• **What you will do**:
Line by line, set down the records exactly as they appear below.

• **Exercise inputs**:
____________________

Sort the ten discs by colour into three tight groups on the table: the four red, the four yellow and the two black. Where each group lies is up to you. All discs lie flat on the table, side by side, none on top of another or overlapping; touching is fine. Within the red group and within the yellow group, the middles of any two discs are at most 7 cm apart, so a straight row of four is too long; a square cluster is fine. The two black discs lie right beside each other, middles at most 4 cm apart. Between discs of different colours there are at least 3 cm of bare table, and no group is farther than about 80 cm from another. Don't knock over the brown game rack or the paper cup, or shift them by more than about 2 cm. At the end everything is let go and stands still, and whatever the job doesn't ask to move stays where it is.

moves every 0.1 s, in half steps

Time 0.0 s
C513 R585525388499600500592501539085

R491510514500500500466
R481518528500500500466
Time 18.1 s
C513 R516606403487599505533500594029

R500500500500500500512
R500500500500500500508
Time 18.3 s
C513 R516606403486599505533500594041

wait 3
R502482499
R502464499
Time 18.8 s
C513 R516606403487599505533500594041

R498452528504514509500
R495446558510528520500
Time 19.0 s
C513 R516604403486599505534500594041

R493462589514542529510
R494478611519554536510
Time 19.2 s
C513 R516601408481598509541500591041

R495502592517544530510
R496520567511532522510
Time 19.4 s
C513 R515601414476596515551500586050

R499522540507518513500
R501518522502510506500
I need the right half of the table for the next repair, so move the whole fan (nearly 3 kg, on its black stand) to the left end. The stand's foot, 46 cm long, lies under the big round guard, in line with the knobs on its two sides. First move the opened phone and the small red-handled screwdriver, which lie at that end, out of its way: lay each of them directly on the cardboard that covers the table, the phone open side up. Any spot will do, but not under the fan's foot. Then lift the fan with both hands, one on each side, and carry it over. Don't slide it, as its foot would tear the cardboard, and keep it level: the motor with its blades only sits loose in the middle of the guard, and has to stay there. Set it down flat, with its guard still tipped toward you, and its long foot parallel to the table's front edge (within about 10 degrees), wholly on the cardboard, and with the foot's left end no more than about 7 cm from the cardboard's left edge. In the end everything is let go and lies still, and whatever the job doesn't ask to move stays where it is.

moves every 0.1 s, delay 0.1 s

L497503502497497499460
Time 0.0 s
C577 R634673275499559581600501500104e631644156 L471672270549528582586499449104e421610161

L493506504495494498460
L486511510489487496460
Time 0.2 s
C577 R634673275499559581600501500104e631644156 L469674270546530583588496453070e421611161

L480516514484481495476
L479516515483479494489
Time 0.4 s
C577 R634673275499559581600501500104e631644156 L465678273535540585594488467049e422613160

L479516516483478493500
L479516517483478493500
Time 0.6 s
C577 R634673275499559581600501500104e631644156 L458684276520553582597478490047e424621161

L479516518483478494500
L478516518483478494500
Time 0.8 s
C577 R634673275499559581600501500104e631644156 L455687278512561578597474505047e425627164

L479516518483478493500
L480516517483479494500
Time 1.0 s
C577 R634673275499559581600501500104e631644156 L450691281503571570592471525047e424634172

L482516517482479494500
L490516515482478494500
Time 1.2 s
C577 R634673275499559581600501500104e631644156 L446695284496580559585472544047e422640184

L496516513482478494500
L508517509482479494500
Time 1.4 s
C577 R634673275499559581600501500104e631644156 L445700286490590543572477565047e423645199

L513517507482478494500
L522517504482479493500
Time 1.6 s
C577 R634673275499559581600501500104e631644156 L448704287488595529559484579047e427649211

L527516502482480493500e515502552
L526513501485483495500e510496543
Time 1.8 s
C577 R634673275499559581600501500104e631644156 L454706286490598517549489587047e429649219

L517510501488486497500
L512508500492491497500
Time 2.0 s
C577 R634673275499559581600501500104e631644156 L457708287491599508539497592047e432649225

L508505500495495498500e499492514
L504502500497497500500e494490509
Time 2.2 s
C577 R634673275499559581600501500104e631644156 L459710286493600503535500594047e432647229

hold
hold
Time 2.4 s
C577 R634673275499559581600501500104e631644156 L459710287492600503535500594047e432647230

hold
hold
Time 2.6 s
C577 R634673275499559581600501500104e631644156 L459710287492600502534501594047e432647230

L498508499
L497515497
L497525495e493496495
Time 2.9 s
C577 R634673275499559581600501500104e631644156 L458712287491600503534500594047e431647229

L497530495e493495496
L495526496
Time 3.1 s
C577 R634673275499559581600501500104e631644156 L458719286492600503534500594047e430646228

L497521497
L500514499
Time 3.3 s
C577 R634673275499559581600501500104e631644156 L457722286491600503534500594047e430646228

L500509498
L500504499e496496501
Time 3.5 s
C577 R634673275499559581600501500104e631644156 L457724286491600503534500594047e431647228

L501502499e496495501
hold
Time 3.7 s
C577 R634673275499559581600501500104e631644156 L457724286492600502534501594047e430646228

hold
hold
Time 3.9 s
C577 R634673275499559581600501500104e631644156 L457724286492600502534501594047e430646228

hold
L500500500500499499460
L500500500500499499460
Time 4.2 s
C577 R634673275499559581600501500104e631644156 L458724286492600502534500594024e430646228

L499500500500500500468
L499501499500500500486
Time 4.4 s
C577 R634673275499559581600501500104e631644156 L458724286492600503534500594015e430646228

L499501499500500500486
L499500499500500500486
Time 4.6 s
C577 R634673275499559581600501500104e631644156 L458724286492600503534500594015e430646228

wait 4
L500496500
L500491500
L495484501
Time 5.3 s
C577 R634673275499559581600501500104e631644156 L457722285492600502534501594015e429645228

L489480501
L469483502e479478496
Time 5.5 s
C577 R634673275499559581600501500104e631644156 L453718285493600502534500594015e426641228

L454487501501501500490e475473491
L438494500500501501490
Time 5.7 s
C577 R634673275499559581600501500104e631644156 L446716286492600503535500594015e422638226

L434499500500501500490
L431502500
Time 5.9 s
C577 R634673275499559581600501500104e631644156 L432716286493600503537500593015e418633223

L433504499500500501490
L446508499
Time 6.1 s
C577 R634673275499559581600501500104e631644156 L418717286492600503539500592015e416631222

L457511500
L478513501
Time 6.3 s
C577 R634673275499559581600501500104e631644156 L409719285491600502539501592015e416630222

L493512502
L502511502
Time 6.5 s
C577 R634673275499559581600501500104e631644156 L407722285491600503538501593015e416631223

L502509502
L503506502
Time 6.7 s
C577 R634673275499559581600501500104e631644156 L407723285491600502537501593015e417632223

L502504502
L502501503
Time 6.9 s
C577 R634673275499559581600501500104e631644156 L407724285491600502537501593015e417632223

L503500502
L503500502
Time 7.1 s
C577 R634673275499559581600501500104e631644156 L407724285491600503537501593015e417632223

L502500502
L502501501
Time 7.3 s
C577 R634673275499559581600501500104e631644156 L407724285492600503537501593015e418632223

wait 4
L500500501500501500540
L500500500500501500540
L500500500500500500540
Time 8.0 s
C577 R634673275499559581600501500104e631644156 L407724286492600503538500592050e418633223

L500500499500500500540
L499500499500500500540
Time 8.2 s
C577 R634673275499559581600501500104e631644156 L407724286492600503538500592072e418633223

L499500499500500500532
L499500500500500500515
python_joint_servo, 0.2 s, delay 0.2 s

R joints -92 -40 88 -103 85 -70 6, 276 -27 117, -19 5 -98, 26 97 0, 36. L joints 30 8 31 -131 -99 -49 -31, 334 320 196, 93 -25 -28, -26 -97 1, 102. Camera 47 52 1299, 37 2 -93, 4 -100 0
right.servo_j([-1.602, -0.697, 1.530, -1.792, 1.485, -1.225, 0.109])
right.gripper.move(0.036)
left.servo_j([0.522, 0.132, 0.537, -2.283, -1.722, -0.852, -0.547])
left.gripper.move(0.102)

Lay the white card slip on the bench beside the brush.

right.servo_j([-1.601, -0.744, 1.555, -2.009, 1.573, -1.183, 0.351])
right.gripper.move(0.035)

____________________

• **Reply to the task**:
Sort the ten discs by colour into three tight groups on the table: the four red, the four yellow and the two black. Where each group lies is up to you. All discs lie flat on the table, side by side, none on top of another or overlapping; touching is fine. Within the red group and within the yellow group, the middles of any two discs are at most 7 cm apart, so a straight row of four is too long; a square cluster is fine. The two black discs lie right beside each other, middles at most 4 cm apart. Between discs of different colours there are at least 3 cm of bare table, and no group is farther than about 80 cm from another. Don't knock over the brown game rack or the paper cup, or shift them by more than about 2 cm. At the end everything is let go and stands still, and whatever the job doesn't ask to move stays where it is.

moves every 0.1 s, in half steps

Time 0.0 s
C513 R585525388499600500592501539085

R491510514500500500466
R481518528500500500466
Time 18.1 s
C513 R516606403487599505533500594029

R500500500500500500512
R500500500500500500508
Time 18.3 s
C513 R516606403486599505533500594041

wait 3
R502482499
R502464499
Time 18.8 s
C513 R516606403487599505533500594041

R498452528504514509500
R495446558510528520500
Time 19.0 s
C513 R516604403486599505534500594041

R493462589514542529510
R494478611519554536510
Time 19.2 s
C513 R516601408481598509541500591041

R495502592517544530510
R496520567511532522510
Time 19.4 s
C513 R515601414476596515551500586050

R499522540507518513500
R501518522502510506500
I need the right half of the table for the next repair, so move the whole fan (nearly 3 kg, on its black stand) to the left end. The stand's foot, 46 cm long, lies under the big round guard, in line with the knobs on its two sides. First move the opened phone and the small red-handled screwdriver, which lie at that end, out of its way: lay each of them directly on the cardboard that covers the table, the phone open side up. Any spot will do, but not under the fan's foot. Then lift the fan with both hands, one on each side, and carry it over. Don't slide it, as its foot would tear the cardboard, and keep it level: the motor with its blades only sits loose in the middle of the guard, and has to stay there. Set it down flat, with its guard still tipped toward you, and its long foot parallel to the table's front edge (within about 10 degrees), wholly on the cardboard, and with the foot's left end no more than about 7 cm from the cardboard's left edge. In the end everything is let go and lies still, and whatever the job doesn't ask to move stays where it is.

moves every 0.1 s, delay 0.1 s

L497503502497497499460
Time 0.0 s
C577 R634673275499559581600501500104e631644156 L471672270549528582586499449104e421610161

L493506504495494498460
L486511510489487496460
Time 0.2 s
C577 R634673275499559581600501500104e631644156 L469674270546530583588496453070e421611161

L480516514484481495476
L479516515483479494489
Time 0.4 s
C577 R634673275499559581600501500104e631644156 L465678273535540585594488467049e422613160

L479516516483478493500
L479516517483478493500
Time 0.6 s
C577 R634673275499559581600501500104e631644156 L458684276520553582597478490047e424621161

L479516518483478494500
L478516518483478494500
Time 0.8 s
C577 R634673275499559581600501500104e631644156 L455687278512561578597474505047e425627164

L479516518483478493500
L480516517483479494500
Time 1.0 s
C577 R634673275499559581600501500104e631644156 L450691281503571570592471525047e424634172

L482516517482479494500
L490516515482478494500
Time 1.2 s
C577 R634673275499559581600501500104e631644156 L446695284496580559585472544047e422640184

L496516513482478494500
L508517509482479494500
Time 1.4 s
C577 R634673275499559581600501500104e631644156 L445700286490590543572477565047e423645199

L513517507482478494500
L522517504482479493500
Time 1.6 s
C577 R634673275499559581600501500104e631644156 L448704287488595529559484579047e427649211

L527516502482480493500e515502552
L526513501485483495500e510496543
Time 1.8 s
C577 R634673275499559581600501500104e631644156 L454706286490598517549489587047e429649219

L517510501488486497500
L512508500492491497500
Time 2.0 s
C577 R634673275499559581600501500104e631644156 L457708287491599508539497592047e432649225

L508505500495495498500e499492514
L504502500497497500500e494490509
Time 2.2 s
C577 R634673275499559581600501500104e631644156 L459710286493600503535500594047e432647229

hold
hold
Time 2.4 s
C577 R634673275499559581600501500104e631644156 L459710287492600503535500594047e432647230

hold
hold
Time 2.6 s
C577 R634673275499559581600501500104e631644156 L459710287492600502534501594047e432647230

L498508499
L497515497
L497525495e493496495
Time 2.9 s
C577 R634673275499559581600501500104e631644156 L458712287491600503534500594047e431647229

L497530495e493495496
L495526496
Time 3.1 s
C577 R634673275499559581600501500104e631644156 L458719286492600503534500594047e430646228

L497521497
L500514499
Time 3.3 s
C577 R634673275499559581600501500104e631644156 L457722286491600503534500594047e430646228

L500509498
L500504499e496496501
Time 3.5 s
C577 R634673275499559581600501500104e631644156 L457724286491600503534500594047e431647228

L501502499e496495501
hold
Time 3.7 s
C577 R634673275499559581600501500104e631644156 L457724286492600502534501594047e430646228

hold
hold
Time 3.9 s
C577 R634673275499559581600501500104e631644156 L457724286492600502534501594047e430646228

hold
L500500500500499499460
L500500500500499499460
Time 4.2 s
C577 R634673275499559581600501500104e631644156 L458724286492600502534500594024e430646228

L499500500500500500468
L499501499500500500486
Time 4.4 s
C577 R634673275499559581600501500104e631644156 L458724286492600503534500594015e430646228

L499501499500500500486
L499500499500500500486
Time 4.6 s
C577 R634673275499559581600501500104e631644156 L458724286492600503534500594015e430646228

wait 4
L500496500
L500491500
L495484501
Time 5.3 s
C577 R634673275499559581600501500104e631644156 L457722285492600502534501594015e429645228

L489480501
L469483502e479478496
Time 5.5 s
C577 R634673275499559581600501500104e631644156 L453718285493600502534500594015e426641228

L454487501501501500490e475473491
L438494500500501501490
Time 5.7 s
C577 R634673275499559581600501500104e631644156 L446716286492600503535500594015e422638226

L434499500500501500490
L431502500
Time 5.9 s
C577 R634673275499559581600501500104e631644156 L432716286493600503537500593015e418633223

L433504499500500501490
L446508499
Time 6.1 s
C577 R634673275499559581600501500104e631644156 L418717286492600503539500592015e416631222

L457511500
L478513501
Time 6.3 s
C577 R634673275499559581600501500104e631644156 L409719285491600502539501592015e416630222

L493512502
L502511502
Time 6.5 s
C577 R634673275499559581600501500104e631644156 L407722285491600503538501593015e416631223

L502509502
L503506502
Time 6.7 s
C577 R634673275499559581600501500104e631644156 L407723285491600502537501593015e417632223

L502504502
L502501503
Time 6.9 s
C577 R634673275499559581600501500104e631644156 L407724285491600502537501593015e417632223

L503500502
L503500502
Time 7.1 s
C577 R634673275499559581600501500104e631644156 L407724285491600503537501593015e417632223

L502500502
L502501501
Time 7.3 s
C577 R634673275499559581600501500104e631644156 L407724285492600503537501593015e418632223

wait 4
L500500501500501500540
L500500500500501500540
L500500500500500500540
Time 8.0 s
C577 R634673275499559581600501500104e631644156 L407724286492600503538500592050e418633223

L500500499500500500540
L499500499500500500540
Time 8.2 s
C577 R634673275499559581600501500104e631644156 L407724286492600503538500592072e418633223

L499500499500500500532
L499500500500500500515
python_joint_servo, 0.2 s, delay 0.2 s

R joints -92 -40 88 -103 85 -70 6, 276 -27 117, -19 5 -98, 26 97 0, 36. L joints 30 8 31 -131 -99 -49 -31, 334 320 196, 93 -25 -28, -26 -97 1, 102. Camera 47 52 1299, 37 2 -93, 4 -100 0
right.servo_j([-1.602, -0.697, 1.530, -1.792, 1.485, -1.225, 0.109])
right.gripper.move(0.036)
left.servo_j([0.522, 0.132, 0.537, -2.283, -1.722, -0.852, -0.547])
left.gripper.move(0.102)

Lay the white card slip on the bench beside the brush.

right.servo_j([-1.601, -0.744, 1.555, -2.009, 1.573, -1.183, 0.351])
right.gripper.move(0.035)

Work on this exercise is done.